Same with BuildCache, except you also get a fast local cache so you effectively have an L1 and an L2 cache.
In fact, since you also have super fast "direct mode" caching that bypasses the preprocessor (like ccache but unlike sccache), BuildCache really has three logical levels of cache: direct, preprocessor and remote (S3, redis, ...).
Though I'm not actively working with Firefox so can't speak for their use cases, one important use case for clobber builds is CI.
I'm the author of BuildCache, and where I work we make thousands of clobber builds every day in our CI. Caching helps tremendously for keeping build times short.
There are a few use cases for local development too.
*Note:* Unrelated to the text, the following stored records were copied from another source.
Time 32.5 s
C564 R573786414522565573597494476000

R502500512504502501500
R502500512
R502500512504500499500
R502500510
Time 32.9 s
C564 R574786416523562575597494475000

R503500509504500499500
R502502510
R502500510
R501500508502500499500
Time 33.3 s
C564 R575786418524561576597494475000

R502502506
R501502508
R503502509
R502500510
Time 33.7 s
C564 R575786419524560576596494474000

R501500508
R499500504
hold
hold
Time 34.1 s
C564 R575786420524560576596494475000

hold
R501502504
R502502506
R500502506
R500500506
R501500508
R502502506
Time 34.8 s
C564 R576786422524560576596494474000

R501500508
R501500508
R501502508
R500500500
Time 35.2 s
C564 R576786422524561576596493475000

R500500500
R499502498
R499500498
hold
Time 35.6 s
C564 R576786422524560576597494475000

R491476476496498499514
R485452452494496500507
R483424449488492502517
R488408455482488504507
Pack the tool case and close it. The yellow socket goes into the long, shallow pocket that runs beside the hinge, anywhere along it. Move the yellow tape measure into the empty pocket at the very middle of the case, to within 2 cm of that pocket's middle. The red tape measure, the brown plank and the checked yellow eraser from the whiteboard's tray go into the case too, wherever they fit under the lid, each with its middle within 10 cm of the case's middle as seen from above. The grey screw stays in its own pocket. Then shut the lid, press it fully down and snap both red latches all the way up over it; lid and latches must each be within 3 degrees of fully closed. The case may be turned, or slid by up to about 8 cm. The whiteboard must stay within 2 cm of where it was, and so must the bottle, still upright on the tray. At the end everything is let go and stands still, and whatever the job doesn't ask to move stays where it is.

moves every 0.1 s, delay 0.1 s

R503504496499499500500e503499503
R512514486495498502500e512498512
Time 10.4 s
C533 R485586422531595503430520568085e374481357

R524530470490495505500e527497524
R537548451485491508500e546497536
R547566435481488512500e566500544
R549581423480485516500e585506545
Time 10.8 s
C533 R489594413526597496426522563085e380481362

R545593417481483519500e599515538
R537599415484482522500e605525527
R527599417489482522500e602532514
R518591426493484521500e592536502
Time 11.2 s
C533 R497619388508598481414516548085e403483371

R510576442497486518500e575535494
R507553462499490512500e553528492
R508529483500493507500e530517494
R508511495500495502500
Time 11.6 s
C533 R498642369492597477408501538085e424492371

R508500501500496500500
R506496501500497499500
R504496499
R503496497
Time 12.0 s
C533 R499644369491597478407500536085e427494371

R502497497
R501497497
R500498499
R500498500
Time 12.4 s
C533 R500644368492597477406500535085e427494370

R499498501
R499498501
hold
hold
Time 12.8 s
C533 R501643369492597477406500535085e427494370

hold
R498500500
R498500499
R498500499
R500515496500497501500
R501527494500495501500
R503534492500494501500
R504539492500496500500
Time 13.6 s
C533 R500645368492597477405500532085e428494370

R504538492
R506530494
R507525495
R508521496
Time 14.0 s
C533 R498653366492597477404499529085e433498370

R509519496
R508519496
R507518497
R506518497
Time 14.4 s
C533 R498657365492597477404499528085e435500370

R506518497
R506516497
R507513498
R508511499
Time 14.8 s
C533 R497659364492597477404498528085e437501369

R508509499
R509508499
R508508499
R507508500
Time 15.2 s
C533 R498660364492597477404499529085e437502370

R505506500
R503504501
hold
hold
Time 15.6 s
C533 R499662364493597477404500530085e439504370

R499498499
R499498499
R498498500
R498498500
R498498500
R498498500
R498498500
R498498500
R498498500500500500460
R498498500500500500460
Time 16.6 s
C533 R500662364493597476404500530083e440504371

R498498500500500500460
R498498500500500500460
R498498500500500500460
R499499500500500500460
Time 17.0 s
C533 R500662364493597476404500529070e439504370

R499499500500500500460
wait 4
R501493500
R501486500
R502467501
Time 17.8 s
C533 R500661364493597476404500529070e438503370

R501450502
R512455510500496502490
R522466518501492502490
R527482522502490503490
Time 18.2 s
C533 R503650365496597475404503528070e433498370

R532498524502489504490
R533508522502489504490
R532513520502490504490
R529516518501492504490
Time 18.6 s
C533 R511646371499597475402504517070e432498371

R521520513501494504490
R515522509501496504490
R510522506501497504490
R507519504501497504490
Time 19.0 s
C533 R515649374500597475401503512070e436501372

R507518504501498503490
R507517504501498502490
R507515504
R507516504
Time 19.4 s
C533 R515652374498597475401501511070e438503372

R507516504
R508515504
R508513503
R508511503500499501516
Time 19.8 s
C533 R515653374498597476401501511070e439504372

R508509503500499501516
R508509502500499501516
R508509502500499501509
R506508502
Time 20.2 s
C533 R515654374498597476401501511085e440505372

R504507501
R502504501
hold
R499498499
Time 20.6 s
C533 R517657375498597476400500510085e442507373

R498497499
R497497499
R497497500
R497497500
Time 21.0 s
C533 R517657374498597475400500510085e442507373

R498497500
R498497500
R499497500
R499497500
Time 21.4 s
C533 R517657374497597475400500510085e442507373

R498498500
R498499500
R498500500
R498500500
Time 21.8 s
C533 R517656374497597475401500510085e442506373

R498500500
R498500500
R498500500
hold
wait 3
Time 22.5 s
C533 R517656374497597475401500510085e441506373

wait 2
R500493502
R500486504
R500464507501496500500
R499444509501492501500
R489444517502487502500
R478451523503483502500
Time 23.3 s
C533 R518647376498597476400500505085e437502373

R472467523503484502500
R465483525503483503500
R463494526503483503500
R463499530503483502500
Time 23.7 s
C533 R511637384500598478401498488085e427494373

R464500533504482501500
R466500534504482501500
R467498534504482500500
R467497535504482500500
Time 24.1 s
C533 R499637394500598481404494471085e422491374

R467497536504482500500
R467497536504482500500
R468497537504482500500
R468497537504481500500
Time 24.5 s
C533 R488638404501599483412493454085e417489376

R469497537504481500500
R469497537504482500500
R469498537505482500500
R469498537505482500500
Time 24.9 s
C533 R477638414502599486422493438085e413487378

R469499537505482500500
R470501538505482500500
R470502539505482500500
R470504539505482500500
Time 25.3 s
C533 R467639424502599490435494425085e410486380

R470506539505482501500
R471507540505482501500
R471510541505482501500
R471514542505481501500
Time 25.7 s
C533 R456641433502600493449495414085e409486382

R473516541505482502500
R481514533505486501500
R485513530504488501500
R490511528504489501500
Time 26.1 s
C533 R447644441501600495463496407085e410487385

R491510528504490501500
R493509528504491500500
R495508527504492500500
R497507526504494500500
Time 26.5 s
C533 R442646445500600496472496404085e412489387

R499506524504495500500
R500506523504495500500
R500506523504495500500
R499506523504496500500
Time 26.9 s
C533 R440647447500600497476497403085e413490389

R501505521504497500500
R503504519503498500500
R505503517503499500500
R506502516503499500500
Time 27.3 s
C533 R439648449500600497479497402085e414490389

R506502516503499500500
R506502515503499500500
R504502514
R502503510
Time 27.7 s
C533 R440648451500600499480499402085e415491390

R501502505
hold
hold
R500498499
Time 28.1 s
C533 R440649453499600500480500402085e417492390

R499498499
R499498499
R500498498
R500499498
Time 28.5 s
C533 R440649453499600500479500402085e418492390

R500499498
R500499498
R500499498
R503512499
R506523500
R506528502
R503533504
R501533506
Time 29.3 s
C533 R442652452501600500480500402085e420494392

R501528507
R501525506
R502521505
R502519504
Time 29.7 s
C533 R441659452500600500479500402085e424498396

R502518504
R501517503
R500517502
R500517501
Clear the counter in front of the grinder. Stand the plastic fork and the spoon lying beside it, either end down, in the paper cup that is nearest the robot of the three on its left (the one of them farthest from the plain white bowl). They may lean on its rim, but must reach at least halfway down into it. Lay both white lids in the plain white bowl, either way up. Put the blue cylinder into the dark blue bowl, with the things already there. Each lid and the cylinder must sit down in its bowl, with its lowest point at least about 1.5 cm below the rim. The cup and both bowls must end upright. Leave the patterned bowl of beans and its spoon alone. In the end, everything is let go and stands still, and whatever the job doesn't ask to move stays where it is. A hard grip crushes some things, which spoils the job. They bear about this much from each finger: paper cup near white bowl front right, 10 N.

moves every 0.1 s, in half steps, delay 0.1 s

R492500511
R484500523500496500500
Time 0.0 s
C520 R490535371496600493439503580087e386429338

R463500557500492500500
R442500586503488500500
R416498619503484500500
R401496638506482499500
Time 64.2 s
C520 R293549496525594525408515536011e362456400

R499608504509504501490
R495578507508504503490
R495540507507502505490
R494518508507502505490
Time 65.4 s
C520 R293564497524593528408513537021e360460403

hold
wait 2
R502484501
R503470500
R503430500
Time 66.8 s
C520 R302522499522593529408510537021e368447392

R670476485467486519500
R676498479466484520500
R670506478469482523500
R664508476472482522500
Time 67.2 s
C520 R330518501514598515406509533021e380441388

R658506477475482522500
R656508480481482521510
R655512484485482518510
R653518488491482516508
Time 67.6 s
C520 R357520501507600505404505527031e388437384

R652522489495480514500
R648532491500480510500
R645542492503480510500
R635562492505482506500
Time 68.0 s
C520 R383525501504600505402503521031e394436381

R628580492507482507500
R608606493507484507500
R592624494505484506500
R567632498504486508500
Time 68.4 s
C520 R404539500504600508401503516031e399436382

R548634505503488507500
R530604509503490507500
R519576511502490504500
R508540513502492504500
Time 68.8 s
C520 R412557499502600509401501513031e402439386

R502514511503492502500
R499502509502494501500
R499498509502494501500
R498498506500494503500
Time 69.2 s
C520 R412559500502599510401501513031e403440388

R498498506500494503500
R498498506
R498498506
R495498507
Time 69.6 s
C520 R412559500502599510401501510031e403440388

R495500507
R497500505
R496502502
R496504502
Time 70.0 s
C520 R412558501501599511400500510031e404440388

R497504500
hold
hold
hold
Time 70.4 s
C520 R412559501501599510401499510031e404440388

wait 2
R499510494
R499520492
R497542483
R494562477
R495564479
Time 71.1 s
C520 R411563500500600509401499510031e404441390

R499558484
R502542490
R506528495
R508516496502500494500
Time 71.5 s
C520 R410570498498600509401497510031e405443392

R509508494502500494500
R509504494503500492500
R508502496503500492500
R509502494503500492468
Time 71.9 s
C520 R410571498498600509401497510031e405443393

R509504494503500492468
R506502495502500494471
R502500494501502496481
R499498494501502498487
For instance if you switch between git branches you may have to make near full rebuilds (e.g. in C++ if some header file is touched that gets included by many files).
Another advantage as a local dev is that you can tap into the central CI cache and when you pull the latest trunk and build it, chances are that the CI system has already built that version (e.g. as part of a merge gate) so you will get cache hits.
I see, I might be confused by the terminology. "clobber" to me suggests intentionally trying to throw away cached results (clobbering what you have), but it sounds like you might just use it to mean builds where you don't have any existing build state already present.
For what it's worth, browser uptake is largely dictated by the browser being default shipped with some major OS. Very few users make an active choice (statistically speaking).
Safari is popular because it ships with iOS and macOS.
Edge (previously IE) is popular because it ships with Windows.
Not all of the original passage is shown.